Airbus unveils futuristic designs for zero-emission hydrogen planes

Andrew Cummings
September 23, 2020

"I strongly believe that the use of hydrogen - both in synthetic fuels and as a primary power source for commercial aircraft - has the potential to significantly reduce aviation's climate impact", Guillaume Faury, chief executive of Airbus said in a statement on Monday.

Airbus rolled back the curtain on its three-ship ZEROe program, meant to bring "zero emissions" aircraft to service in just 15 years.

With air travel at a fraction of its normal level due to restrictions and travellers' fears related to the Covid-19 pandemic, airlines have slowed deliveries of new aircraft. The aircraft, with a range of more than 1,000 nautical miles, would be best suited for short-haul trips.

The transition to hydrogen will require "decisive action from the entire aviation ecosystem", Faury said. The production technology would, however, still need around five years to reach maturity, and suppliers and industrial sites would need another two to be ready, he said.

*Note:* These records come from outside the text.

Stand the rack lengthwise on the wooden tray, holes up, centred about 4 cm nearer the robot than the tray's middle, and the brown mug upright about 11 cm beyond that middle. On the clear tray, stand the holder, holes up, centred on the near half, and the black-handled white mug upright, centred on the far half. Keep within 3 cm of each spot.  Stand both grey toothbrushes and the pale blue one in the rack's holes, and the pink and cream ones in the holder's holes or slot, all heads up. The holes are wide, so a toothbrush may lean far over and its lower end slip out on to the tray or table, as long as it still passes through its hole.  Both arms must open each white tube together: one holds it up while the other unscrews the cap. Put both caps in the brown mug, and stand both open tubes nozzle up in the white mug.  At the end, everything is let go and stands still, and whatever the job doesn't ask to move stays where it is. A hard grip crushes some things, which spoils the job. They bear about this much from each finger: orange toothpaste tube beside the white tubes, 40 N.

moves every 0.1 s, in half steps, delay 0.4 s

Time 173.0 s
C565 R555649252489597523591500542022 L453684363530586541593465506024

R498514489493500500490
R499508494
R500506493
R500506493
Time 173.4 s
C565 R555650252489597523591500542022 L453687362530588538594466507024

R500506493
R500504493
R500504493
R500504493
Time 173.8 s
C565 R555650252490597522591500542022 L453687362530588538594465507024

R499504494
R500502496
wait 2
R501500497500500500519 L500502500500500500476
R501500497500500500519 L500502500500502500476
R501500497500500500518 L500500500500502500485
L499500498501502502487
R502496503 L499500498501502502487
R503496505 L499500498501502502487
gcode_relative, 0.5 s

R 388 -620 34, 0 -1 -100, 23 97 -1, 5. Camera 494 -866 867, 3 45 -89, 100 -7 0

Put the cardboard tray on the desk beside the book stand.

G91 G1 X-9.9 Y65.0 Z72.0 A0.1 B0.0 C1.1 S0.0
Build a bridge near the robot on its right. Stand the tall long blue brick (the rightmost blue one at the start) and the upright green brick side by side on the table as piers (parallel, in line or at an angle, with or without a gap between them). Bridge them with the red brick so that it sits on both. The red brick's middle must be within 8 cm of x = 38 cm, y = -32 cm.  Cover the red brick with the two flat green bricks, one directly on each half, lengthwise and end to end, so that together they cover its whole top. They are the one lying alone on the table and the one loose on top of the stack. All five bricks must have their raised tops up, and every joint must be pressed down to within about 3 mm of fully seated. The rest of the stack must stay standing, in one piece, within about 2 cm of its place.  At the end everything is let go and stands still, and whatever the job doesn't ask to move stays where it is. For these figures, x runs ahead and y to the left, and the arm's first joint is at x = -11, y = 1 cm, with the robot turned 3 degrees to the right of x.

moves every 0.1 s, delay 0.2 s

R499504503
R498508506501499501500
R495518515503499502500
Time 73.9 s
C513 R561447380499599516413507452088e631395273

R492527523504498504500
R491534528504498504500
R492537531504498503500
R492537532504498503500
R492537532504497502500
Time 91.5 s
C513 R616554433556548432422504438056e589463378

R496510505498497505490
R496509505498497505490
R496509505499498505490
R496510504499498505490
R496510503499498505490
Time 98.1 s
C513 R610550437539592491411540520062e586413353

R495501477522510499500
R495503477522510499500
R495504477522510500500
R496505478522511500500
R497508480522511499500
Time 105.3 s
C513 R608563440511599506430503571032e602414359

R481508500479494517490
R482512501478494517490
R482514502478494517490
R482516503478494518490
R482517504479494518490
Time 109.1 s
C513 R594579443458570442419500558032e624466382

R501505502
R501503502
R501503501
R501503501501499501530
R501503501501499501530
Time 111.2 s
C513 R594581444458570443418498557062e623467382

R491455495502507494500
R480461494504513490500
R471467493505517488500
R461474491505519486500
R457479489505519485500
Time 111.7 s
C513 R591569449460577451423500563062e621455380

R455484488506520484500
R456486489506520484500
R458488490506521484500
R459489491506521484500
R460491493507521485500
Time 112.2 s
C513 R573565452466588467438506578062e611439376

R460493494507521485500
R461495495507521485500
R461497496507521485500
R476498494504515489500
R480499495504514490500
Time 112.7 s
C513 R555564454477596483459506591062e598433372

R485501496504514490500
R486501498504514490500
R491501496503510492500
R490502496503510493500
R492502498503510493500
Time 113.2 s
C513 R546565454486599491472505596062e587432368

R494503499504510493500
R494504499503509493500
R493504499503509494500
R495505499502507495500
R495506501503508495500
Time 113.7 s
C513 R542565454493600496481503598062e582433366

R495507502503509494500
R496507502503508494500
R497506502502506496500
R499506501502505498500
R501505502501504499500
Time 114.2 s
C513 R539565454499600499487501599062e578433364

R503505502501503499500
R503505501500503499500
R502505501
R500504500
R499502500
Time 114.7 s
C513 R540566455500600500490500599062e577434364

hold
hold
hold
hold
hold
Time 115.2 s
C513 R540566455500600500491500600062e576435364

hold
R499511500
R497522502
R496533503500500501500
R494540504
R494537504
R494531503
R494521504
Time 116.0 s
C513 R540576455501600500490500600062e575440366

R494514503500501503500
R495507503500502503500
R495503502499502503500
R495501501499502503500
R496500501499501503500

The company said its hydrogen-fuelled passenger planes could be in service by 2035. "The exceptionally wide interior opens up multiple options for hydrogen storage and distribution", says Airbus, which proposes powering the craft with two hybrid hydrogen turbofan engines fueled by hydrogen tanks beneath the wings.

The largest "turbofan" model designed is capable of carrying up to 200 passengers with a range of 2,000 nautical miles, and would be powered by a modified gas-turbine engine running on hydrogen rather than jet fuel, the company said.

The turboprop-appearing regional transport will carry up to 100 passengers "using a turboprop engine instead of a turbofan and also powered by hydrogen combustion in modified gas-turbine engines, which would be capable of traveling more than 1,000 nautical miles, making it a flawless option for short-haul trips", according to Airbus.

Beyond technical developments, the regulatory framework must necessarily evolve by then to authorise the use of hydrogen in commercial aircraft, says Faury. "It can also be converted into electric energy thanks to fuel cells and when combined with Carbon dioxide hydrogen can be used to produce synthetic kerosene", she said.


France and other European countries are investing billions of euros in the development of green hydrogen, with the highly polluting transport industry a prime area for its intended use. However this is now much more expensive than hydrogen produced by using fossil fuels, in addition to being less efficient.

Airbus, the world's biggest planemaker, revealed three designs it is considering to build a hydrogen-powered aircraft as it seeks to bring the world's first emissions-free passenger plane into service by 2035.

"Support from governments is key to meet these ambitious objectives with increased funding required for research and technology, digitalisation, and mechanisms that encourage the use of sustainable fuels", said Faury.